September 28, 2020

The Complexity of Active Record Transactions

I’ve recently picked up the sequel-activerecord_connection gem again to make some reliability improvements around database transactions. For context, this gem extends Sequel with the ability to reuse Active Record’s database connection, which should lower the barrier for trying out Sequel in apps that use Active Record.

After pushing some fixes, I was thinking how working on this gem has greatly increased my familiarity with the internals of database transaction implementations of both Active Record and Sequel. Since there aren’t any existing articles on this topic, I thought it would be useful to share the knowledge I gathered over the past few months.
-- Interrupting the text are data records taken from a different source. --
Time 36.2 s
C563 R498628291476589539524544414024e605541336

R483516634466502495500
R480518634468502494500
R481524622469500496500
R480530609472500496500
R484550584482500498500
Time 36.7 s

This article will compare the transaction API implementation between Active Record and Sequel, and assumes the reader is already familiar with Active Record’s transaction API usage. As the title suggests, I will be critical of Active Record’s implementation. I know some will perceive this as “not nice”, but I think it’s important to be aware of the internal complexity of libraries we’re using every day (myself included).

Model vs Database

Active Record

Active Record transactions are typically called on the model, which is shown in the official docs as well. I think this can be misleading to novice developers, as it suggests that database transactions are tied to specific database tables, when in fact they’re applied to any queries made by the current database connection.
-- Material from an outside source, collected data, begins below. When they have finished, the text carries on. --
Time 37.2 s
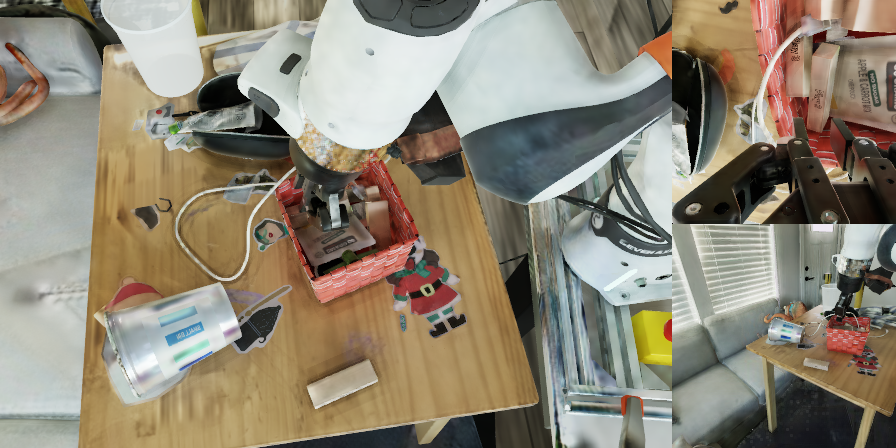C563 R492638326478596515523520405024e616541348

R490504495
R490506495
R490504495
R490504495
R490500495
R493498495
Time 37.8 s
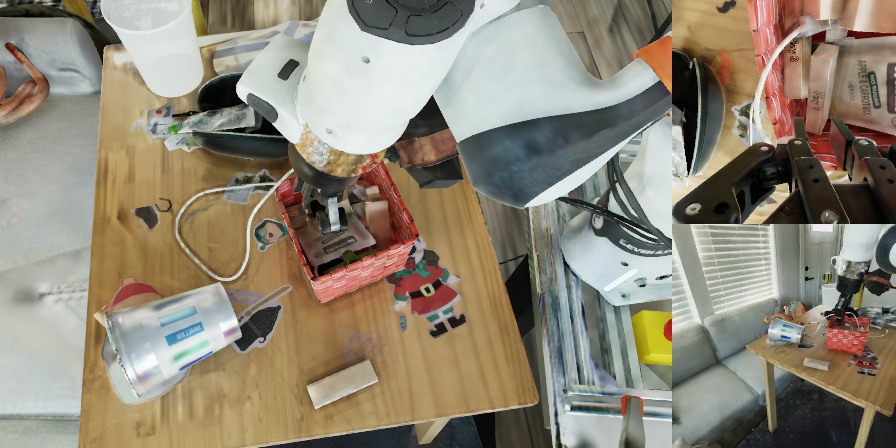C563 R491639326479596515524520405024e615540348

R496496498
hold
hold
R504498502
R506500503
# opens a connection-wide transaction (unrelated to the `accounts` table)
Account.transaction do
  balance.save!
  account.save!
end

Active Record provides transaction callbacks as part of a model’s lifecycle, allowing you to execute code after the transaction commits or rolls back. This, for example, allows you to spawn a background job after a record is persisted, but wait until the transaction commits to ensure the record is up-to-date when the background job is picked up.

class Account < ActiveRecord::Base
  after_create_commit :send_welcome_email

  private

  def send_welcome_email
    AccountMailer.welcome(self).deliver_later
  end
end

In my opinion, this approach has several issues. For one, it encourages putting business logic into your Active Record models, and generally increases complexity of the model lifecycle. It’s unfortunately not trivial to use transaction callbacks outside of models, because they’re coupled to models (although there are gems that work around that).

Transaction callbacks can also negatively impact memory usage if you’re allocating many model instances within a transaction, as references to these model instances are held until the transaction is committed or rolled back, which prevents Ruby from garbage collecting them beforehand. Active Record will do this for any model that has any transaction callbacks defined.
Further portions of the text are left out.